Ali Nikrang, Researcher Ars Electronica Futurelab
New technologies have always enabled new forms of artistic expression. “Waltz Symphony” brings this idea into collective, public space. Ali Nikrang collaborated with students from universities across Europe and his own AI system “Ricercar”. The focus was not on letting the AI copy existing styles — in this case, Johann Strauss — but on exploring how algorithms can support the process of composition without replacing human intention.

Paul Trillo also explores how artificial intelligence can expand the imagination. In his music video for “The Hardest Part” by Washed Out, he presents the first fully generative video created using OpenAI’s text-to-video model, Sora. Using AI technology allowed Paul Trillo to create the hallucinatory and dream-like video he would have never been able to capture with cameras or animate.

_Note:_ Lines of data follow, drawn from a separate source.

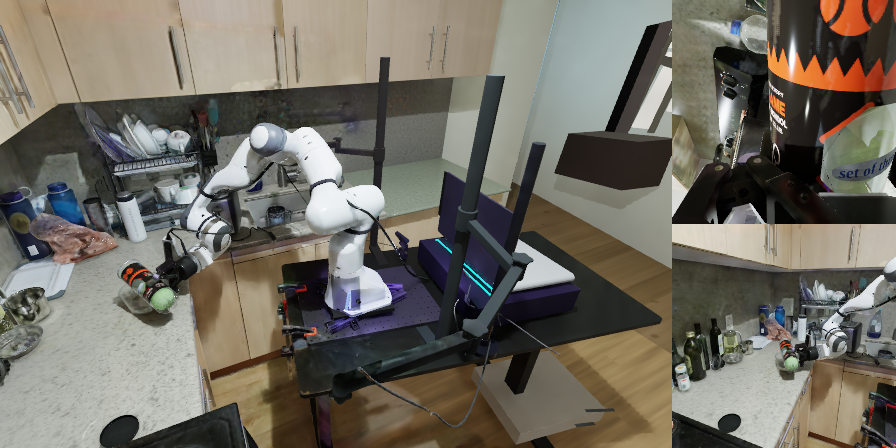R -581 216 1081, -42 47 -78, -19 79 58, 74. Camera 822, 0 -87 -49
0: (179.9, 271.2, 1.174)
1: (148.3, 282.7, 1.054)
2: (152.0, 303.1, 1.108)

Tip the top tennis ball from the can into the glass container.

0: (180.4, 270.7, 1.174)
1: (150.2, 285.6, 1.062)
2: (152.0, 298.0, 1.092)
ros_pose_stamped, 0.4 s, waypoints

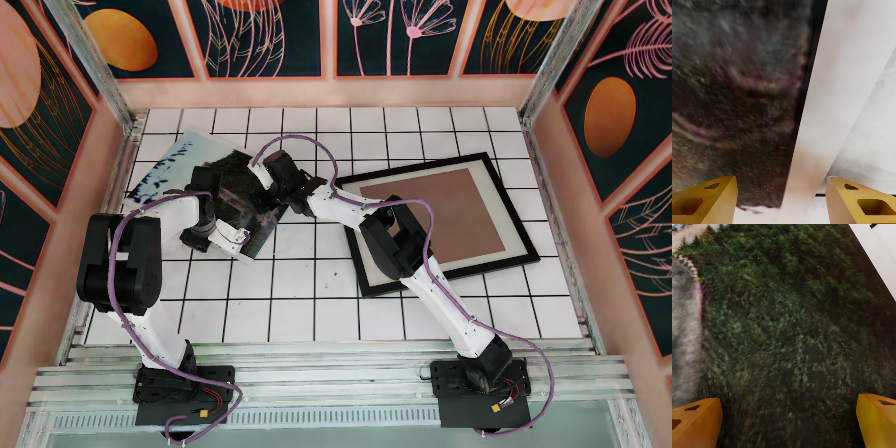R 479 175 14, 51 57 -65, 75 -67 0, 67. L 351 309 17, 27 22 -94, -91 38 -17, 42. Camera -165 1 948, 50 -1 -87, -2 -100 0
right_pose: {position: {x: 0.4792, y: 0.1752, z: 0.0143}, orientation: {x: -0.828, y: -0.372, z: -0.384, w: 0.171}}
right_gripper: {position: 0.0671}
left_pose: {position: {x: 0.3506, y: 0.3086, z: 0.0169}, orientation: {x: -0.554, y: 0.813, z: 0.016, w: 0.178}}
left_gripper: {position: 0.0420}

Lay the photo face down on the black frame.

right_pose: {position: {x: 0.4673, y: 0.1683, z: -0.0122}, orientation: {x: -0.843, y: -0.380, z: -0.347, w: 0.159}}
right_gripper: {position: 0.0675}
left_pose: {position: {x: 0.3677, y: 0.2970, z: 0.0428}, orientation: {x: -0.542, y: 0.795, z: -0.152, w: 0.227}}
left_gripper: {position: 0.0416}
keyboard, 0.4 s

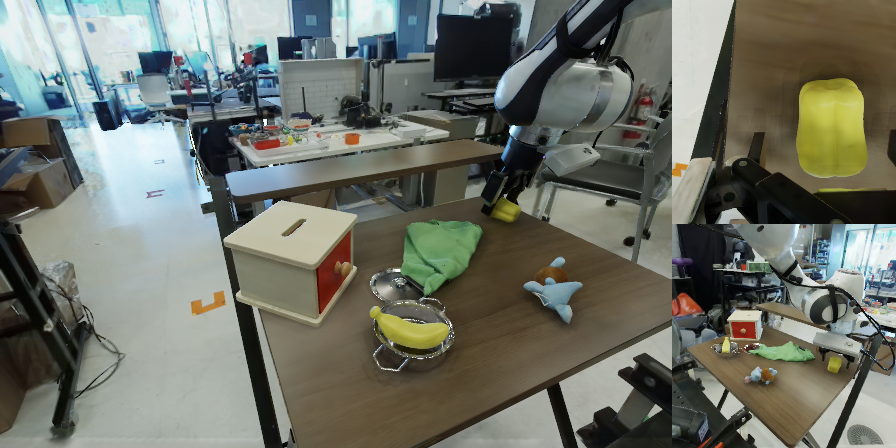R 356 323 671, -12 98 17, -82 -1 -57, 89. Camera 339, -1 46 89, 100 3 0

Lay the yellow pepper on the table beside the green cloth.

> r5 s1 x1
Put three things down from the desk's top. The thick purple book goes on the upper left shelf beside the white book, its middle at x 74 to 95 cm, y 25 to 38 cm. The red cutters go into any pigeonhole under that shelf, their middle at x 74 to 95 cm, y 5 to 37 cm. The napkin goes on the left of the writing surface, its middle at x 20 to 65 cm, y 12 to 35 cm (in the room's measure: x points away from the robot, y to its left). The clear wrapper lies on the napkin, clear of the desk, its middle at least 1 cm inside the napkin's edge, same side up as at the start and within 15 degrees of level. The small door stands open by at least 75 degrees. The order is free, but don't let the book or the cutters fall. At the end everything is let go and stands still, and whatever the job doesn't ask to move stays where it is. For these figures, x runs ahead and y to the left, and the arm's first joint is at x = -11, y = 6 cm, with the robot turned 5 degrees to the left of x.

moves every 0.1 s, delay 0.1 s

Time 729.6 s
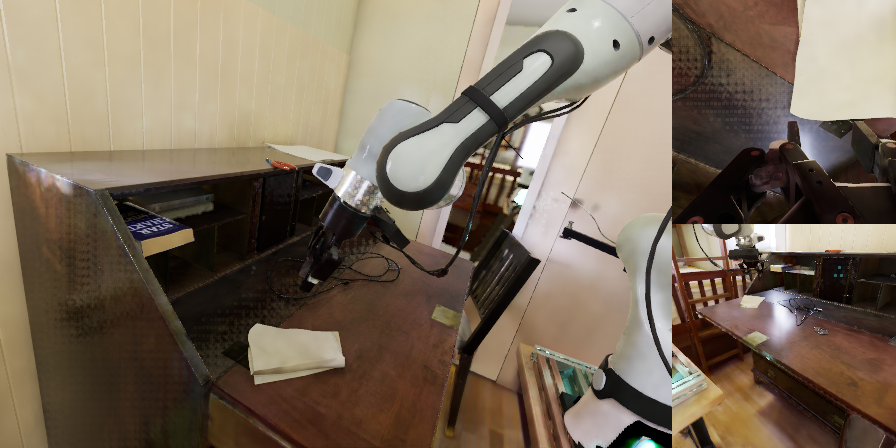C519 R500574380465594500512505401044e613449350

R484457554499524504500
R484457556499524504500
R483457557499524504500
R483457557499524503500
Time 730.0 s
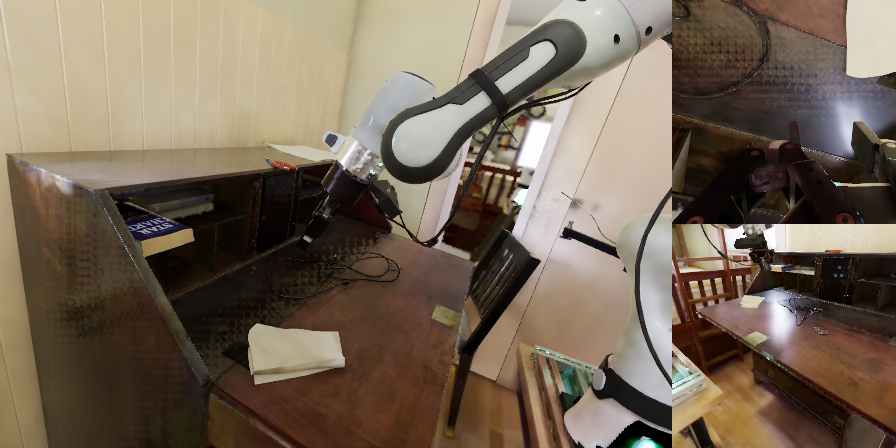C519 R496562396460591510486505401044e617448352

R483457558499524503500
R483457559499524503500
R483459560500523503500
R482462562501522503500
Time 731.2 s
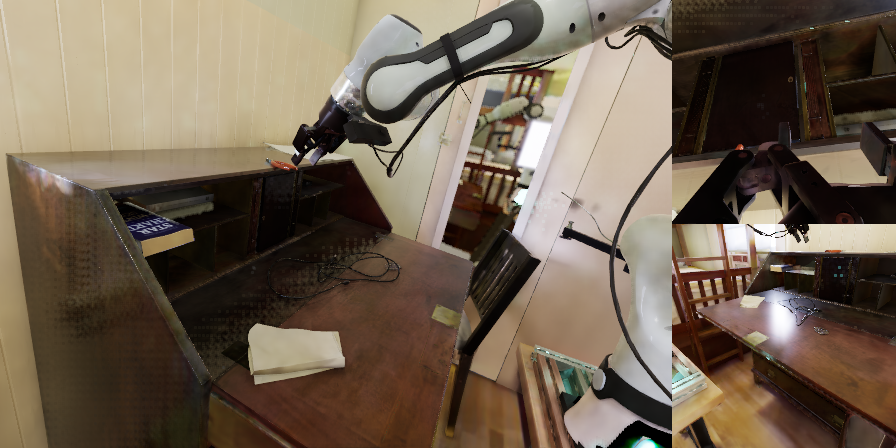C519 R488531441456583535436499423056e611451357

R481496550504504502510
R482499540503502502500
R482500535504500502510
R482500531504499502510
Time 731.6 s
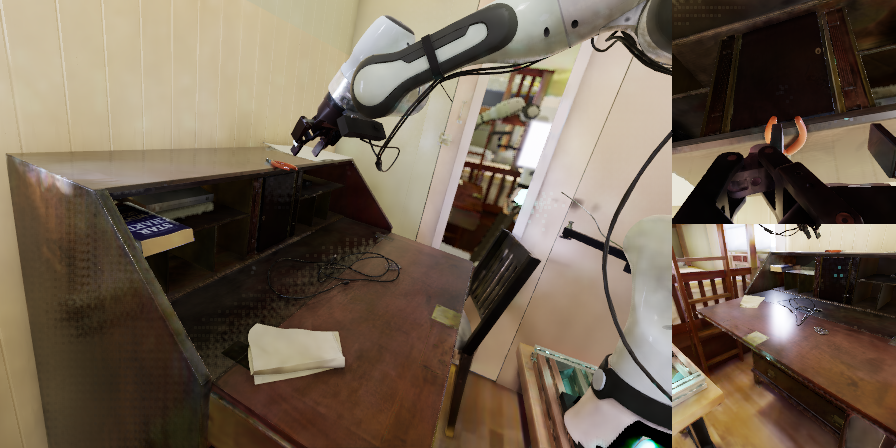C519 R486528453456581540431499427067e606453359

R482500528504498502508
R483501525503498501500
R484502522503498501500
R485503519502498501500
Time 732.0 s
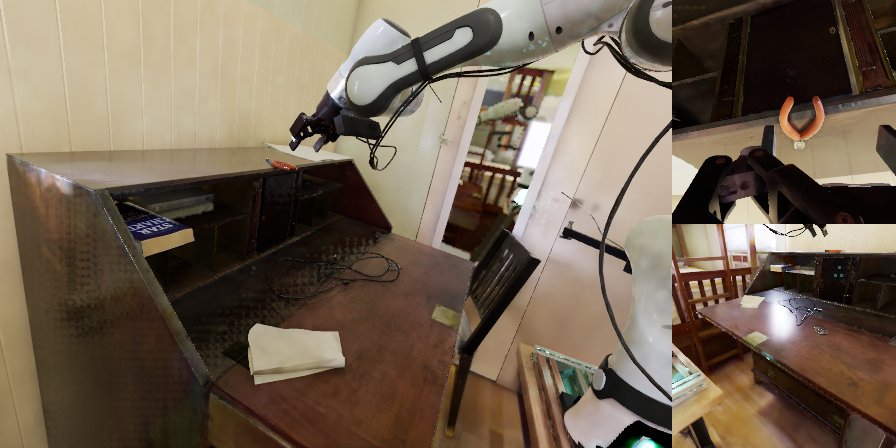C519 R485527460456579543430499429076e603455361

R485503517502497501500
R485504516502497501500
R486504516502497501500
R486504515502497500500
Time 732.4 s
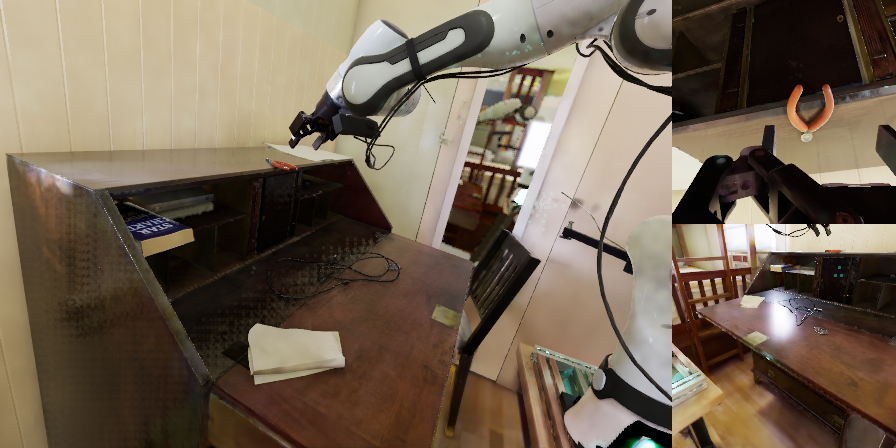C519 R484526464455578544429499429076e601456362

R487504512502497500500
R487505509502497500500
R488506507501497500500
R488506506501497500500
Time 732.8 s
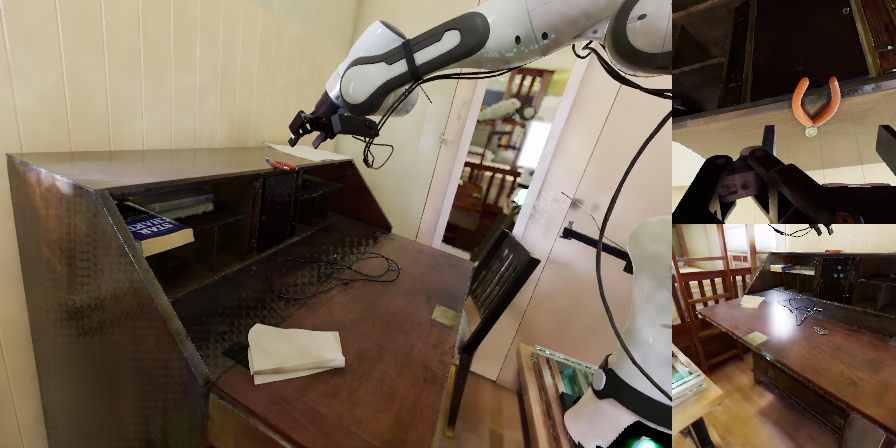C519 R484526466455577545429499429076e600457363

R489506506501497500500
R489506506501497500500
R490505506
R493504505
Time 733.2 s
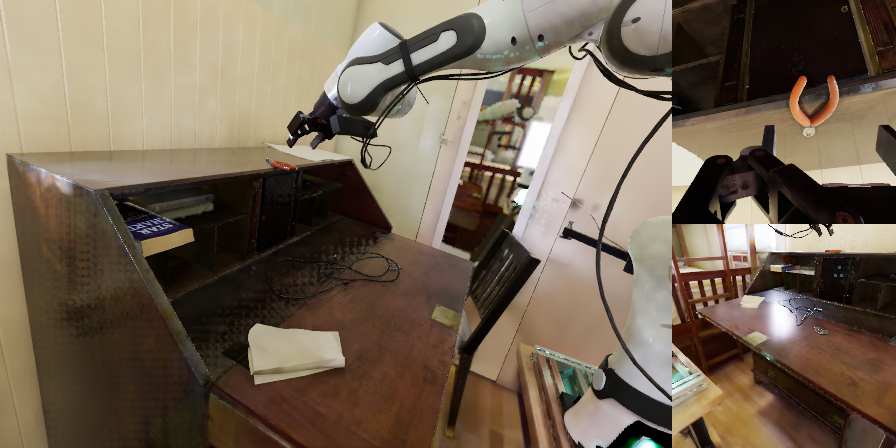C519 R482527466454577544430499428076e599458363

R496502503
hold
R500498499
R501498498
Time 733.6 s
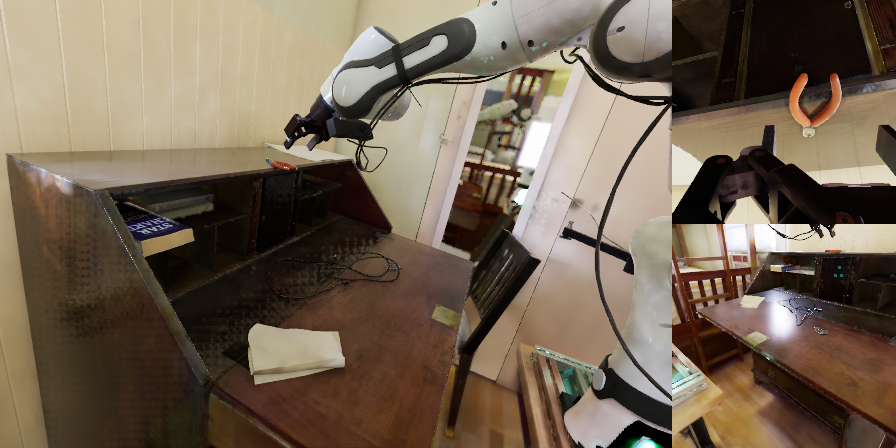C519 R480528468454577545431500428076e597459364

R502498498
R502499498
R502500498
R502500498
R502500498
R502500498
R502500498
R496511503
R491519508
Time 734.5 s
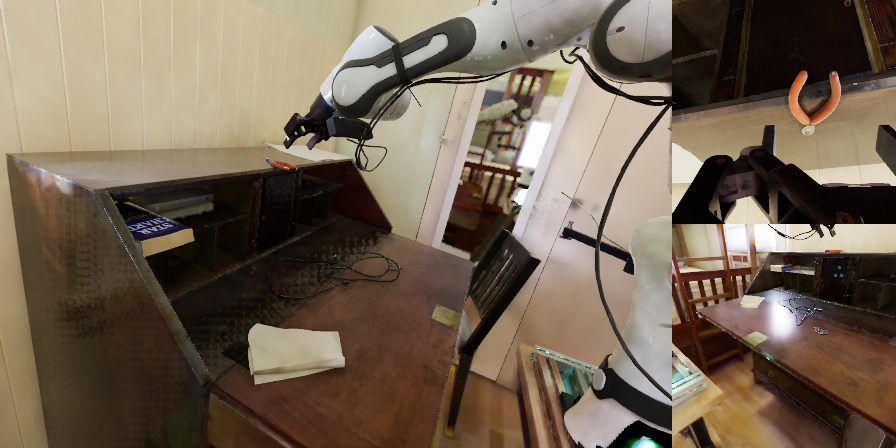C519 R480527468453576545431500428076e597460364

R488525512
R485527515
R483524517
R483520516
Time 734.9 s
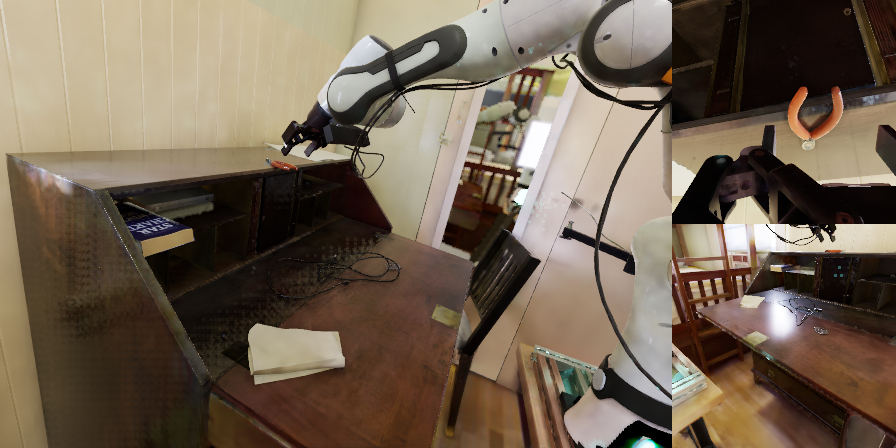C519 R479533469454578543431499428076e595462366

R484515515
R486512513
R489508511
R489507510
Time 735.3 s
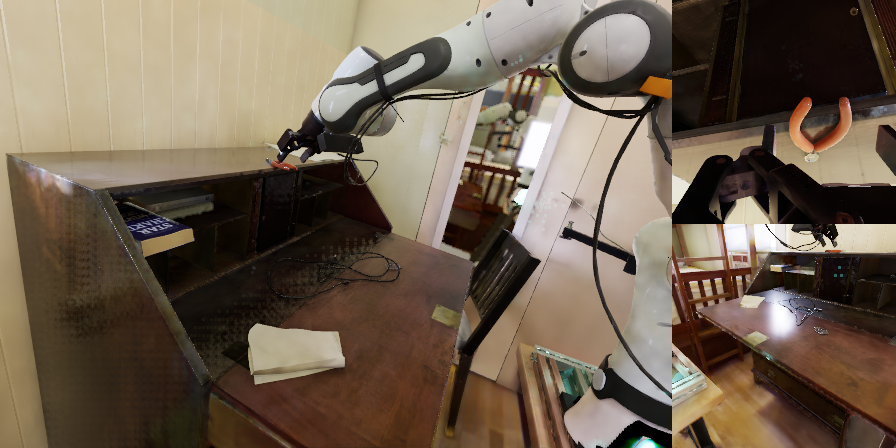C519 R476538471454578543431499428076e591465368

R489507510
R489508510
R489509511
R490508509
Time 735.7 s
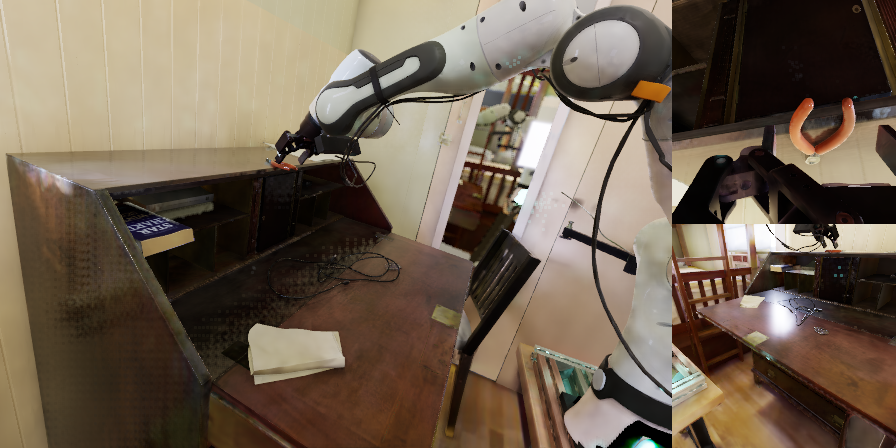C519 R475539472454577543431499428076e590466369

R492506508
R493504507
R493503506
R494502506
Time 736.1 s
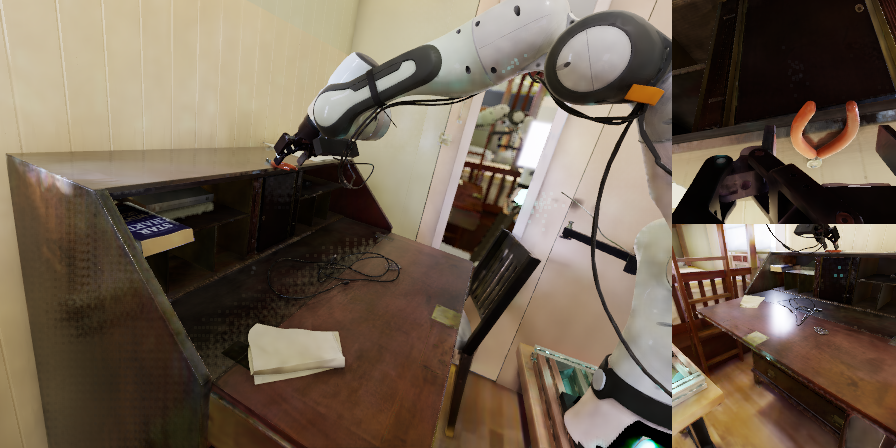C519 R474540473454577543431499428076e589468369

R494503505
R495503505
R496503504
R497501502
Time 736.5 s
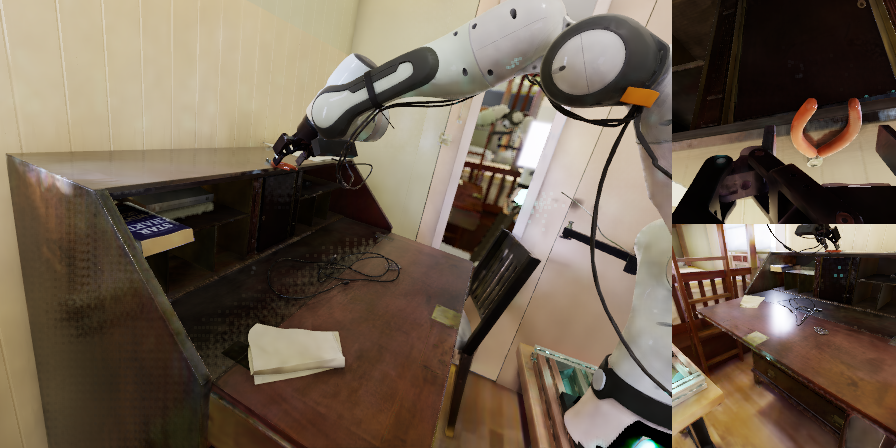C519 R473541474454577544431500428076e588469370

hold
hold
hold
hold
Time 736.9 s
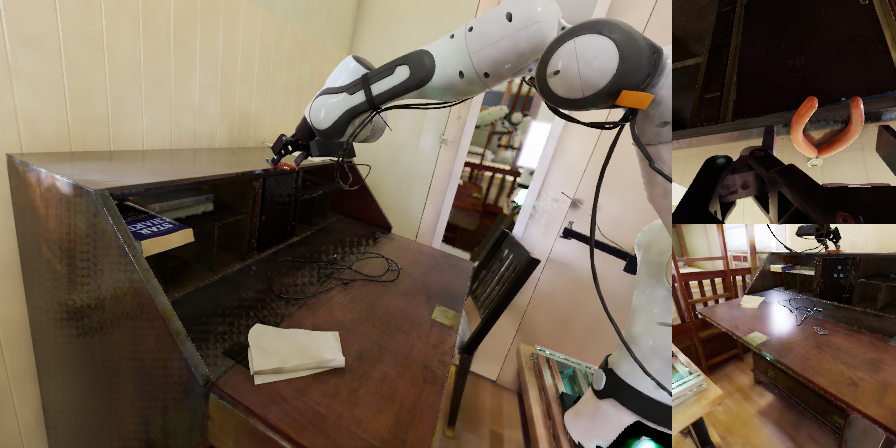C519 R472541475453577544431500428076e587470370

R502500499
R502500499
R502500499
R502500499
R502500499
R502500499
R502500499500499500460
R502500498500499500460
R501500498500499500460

For him, the criticisms regarding the data these models were built on and the impact of AI on creative industries are valid and transparency and ethical development of these technologies are crucial to creating a sustainable path forward. “I believe that AI should be seen as a complementary tool to the traditional filmmaking process, to enhance human-led creativity rather than replacing it.”
Fostering agency
Technology is always a double-edged sword. It can open possibilities or close them off. Which way it tilts depends on the incentives we, as a society, create for those who build it. We can choose to develop technology that strengthens our agency — helping us stay informed and capable — rather than systems that decide for us.
This is where citizen science comes in: projects that use technology to connect experts and the public, allowing anyone to contribute to research and deepen our collective understanding of the world. Citizen Scientists formulate research questions, report observations, carry out measurements, evaluate data, or write publications – always in compliance with scientific criteria.

Phillip Gartlehner is an Infotrainer at the Ars Electronica Center and developed the Toolbox for Civil Investigation workshop series to explore how digital tools, like those used by the organization Bellingcat can support environmental accountability. In the workshop, participants work with satellite images, ship-tracking data, and ocean and wind models to identify and document possible environmental crimes, such as oil spills. During one workshop, participants even discovered signs of a potential spill in the Black Sea, with the findings passed on to maritime authorities for review.
“Many of us feel helpless or consider our personal scope for action to be too limited. While we like to pass on the responsibility to politicians, we are usually not aware enough that we ourselves can be part of the solution.”
Phillip Gartlehner, Infotrainer Ars Electronica
Technology as a means, not an end
Technology can never be the goal itself but must always be a means to human aspirations. We want to be creative — so we need tools that expand our possibilities, not ones that replace them. We want to explore the world, learn, and grow as individuals and apply our skills — so we need tools that strengthen our agency, not dictate what we do, when, and how.
Technology should enable a better life: more meaningful, healthier, and safer. To make this a reality, we cannot remain passive consumers of off-the-shelf products that only make rich companies richer. We must take an active role — as artists, researchers, activists, and citizens — in steering the development of technology toward the futures we choose.